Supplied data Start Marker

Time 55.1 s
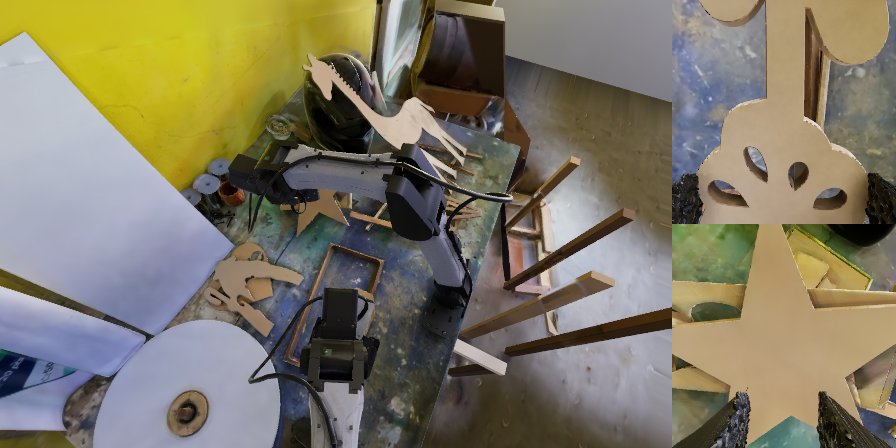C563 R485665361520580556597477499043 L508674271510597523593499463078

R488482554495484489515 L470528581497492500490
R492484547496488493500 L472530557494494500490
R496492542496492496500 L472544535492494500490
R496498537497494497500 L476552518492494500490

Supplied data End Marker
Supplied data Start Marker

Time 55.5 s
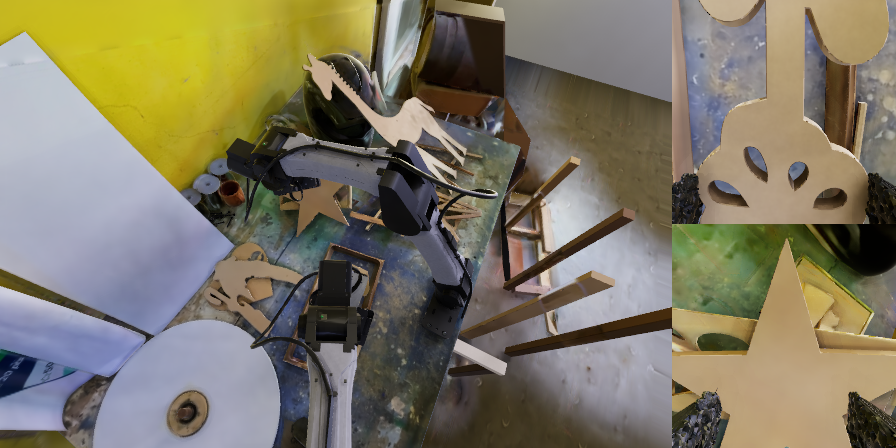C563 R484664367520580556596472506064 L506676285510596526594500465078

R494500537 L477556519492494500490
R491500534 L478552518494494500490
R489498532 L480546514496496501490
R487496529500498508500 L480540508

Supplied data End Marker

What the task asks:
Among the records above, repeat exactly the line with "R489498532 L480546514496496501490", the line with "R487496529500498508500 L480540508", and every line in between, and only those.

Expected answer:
R489498532 L480546514496496501490
R487496529500498508500 L480540508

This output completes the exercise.